Compilation album by Bette Midler
- Released: November 22, 2010
- Recorded: 1973–2006
- Length: 51:27
- Label: Rhino; Warner Music UK;

Bette Midler chronology
| Jackpot! The Best Bette (2008) | Memories of You (2010) | It's the Girls! (2014) |

= Memories of You (album) =

Memories of You is a collection of traditional pop standards recorded by American singer Bette Midler between 1973 and 2006. The compilation was released by Rhino Entertainment on November 22, 2010, in the United Kingdom and was certified silver by British Phonographic Industry (BPI).

==Critical reception==

AllMusic editor Jon O'Brien called Memories of You "the ideal chance to showcase her uncanny ability to interpret material from any period, and in the process provides an intriguing musical history lesson for those not fully acquainted with the '30s/'40s American classics."

Professional ratings
Review scores
| Source | Rating |
| Allmusic | Star Half star |
| Daily Express | Star |

==Track listing==
1. "For All We Know"
  - From 1991 album For the Boys
2. "Come Rain or Come Shine"
  - From 1991 album For the Boys
3. "I Remember You"
  - From 1991 album For the Boys
4. "He Was Too Good to Me / Since You Stayed Here"
  - From 1990 album Some People's Lives
5. "The Folks Who Live on the Hill"
  - From 2005 album Bette Midler Sings the Peggy Lee Songbook
6. "What Are You Doing New Year's Eve"
  - From 2006 album Cool Yule
7. "He Needs Me"
  - From 2005 album Bette Midler Sings the Peggy Lee Songbook (Barnes and Noble edition)
8. "One for My Baby (and One More for the Road)"
  - Recorded and aired on The Tonight Show Starring Johnny Carson on May 21, 1992. Appears on the 1993 album Experience the Divine: Greatest Hits
9. "Mr.
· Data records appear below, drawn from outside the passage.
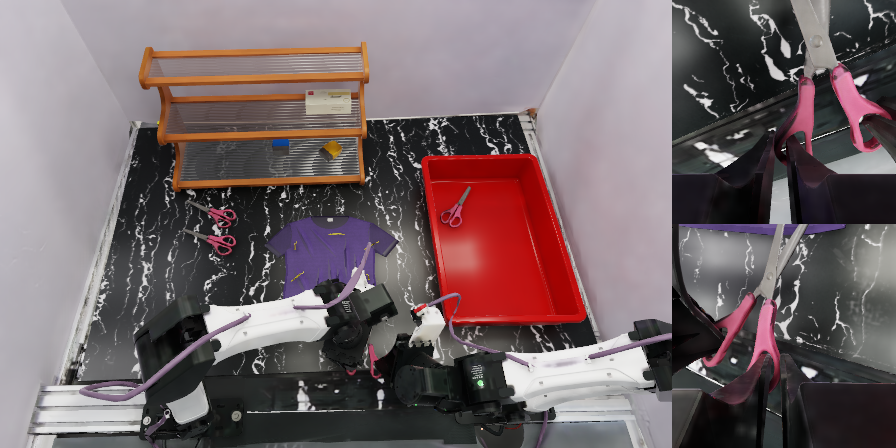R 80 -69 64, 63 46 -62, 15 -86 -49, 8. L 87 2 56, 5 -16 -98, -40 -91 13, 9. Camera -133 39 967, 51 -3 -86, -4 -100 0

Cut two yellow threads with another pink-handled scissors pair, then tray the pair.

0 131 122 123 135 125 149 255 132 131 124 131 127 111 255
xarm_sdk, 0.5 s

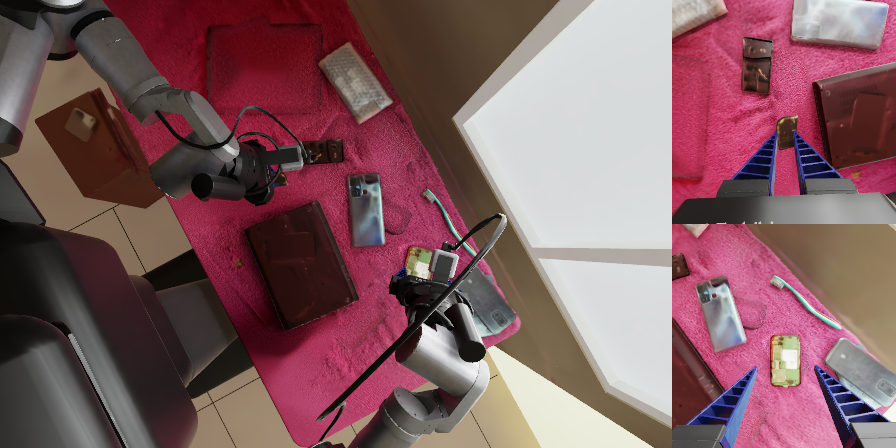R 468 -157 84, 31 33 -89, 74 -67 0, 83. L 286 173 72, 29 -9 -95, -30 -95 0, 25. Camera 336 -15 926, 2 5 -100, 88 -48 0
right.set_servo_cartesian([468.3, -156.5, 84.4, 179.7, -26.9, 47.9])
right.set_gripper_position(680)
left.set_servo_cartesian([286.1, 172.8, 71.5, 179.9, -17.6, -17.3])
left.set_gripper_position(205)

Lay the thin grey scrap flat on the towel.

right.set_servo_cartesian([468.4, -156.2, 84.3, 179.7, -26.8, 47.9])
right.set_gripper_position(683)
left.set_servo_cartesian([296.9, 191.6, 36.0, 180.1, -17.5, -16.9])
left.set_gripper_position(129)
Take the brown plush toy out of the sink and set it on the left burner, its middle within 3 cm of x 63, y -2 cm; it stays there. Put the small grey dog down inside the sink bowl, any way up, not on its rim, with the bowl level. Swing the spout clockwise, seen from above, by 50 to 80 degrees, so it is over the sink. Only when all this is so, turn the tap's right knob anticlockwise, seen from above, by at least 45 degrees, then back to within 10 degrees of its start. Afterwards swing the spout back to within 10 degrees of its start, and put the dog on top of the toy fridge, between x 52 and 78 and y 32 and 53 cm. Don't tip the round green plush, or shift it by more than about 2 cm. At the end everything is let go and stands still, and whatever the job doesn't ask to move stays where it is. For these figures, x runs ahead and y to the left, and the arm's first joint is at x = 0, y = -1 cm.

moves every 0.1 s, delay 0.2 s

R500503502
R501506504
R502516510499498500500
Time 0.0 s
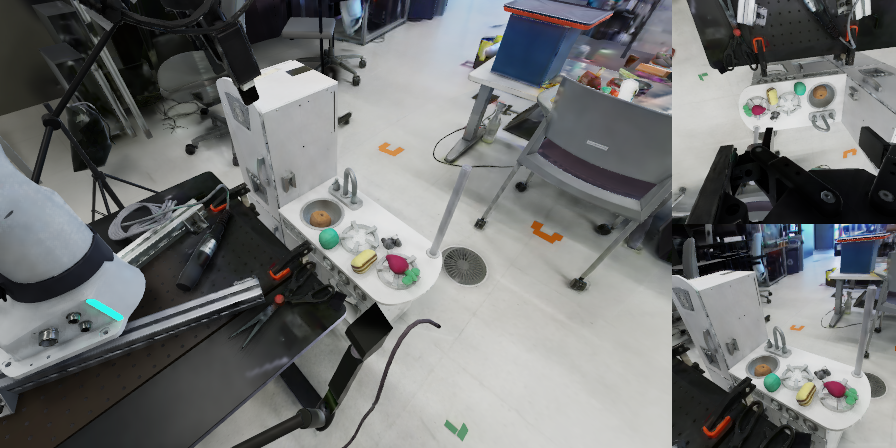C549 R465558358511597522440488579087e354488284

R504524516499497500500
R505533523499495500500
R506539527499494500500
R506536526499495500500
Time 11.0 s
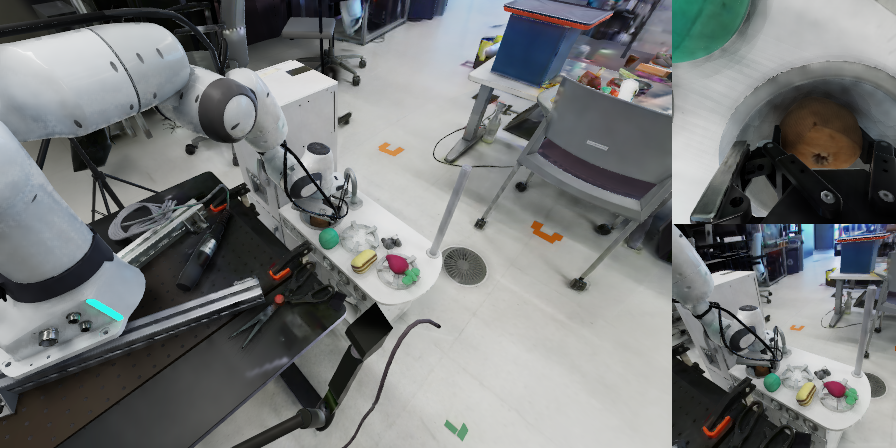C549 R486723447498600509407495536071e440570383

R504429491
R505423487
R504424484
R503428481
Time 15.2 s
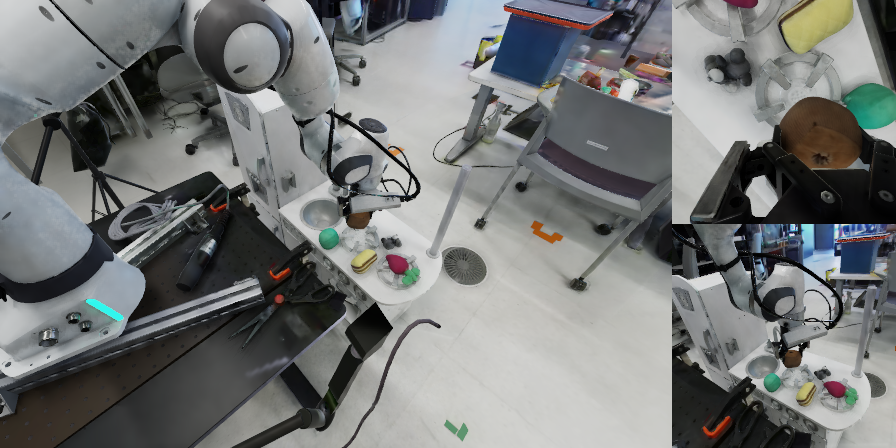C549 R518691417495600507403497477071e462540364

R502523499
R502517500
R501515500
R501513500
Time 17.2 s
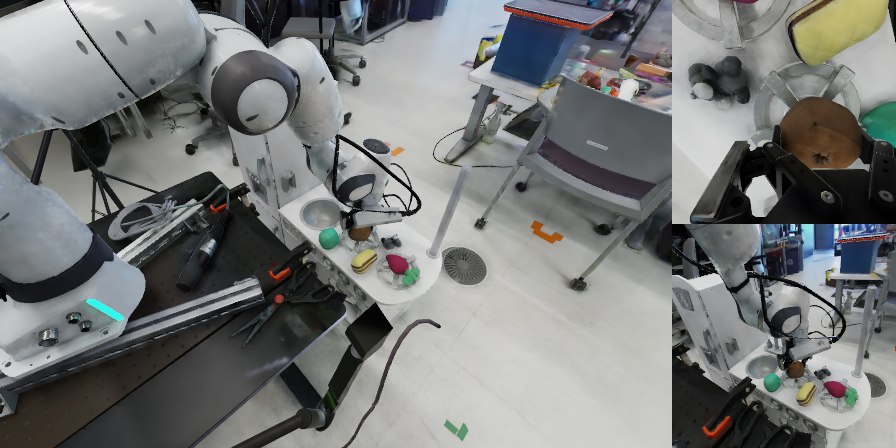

Wonderful"
  - From 2005 album Bette Midler Sings the Peggy Lee Songbook
10. "Drinking Again"
  - From 1973 album Bette Midler
11. "Memories of You"
  - From 2003 album Bette Midler Sings the Rosemary Clooney Songbook
12. "Dreamland"
  - From 1991 album For the Boys
13. "P.S. I Love You"
  - From 1991 album For the Boys
14. "Is That All There Is?"
  - From 2005 album Bette Midler Sings the Peggy Lee Songbook

==Charts==

Weekly chart performance for Memories of You
| Chart (2010) | Peak position |
|---|---|
| Irish Albums (IRMA) | 63 |
| Scottish Albums (OCC) | 44 |
| UK Albums (OCC) | 45 |

==Certifications and sales==

Certifications for Memories of You
| Region | Certification | Certified units/sales |
| United Kingdom (BPI) | Silver | 60,000^{^} |
^{^} Shipments figures based on certification alone.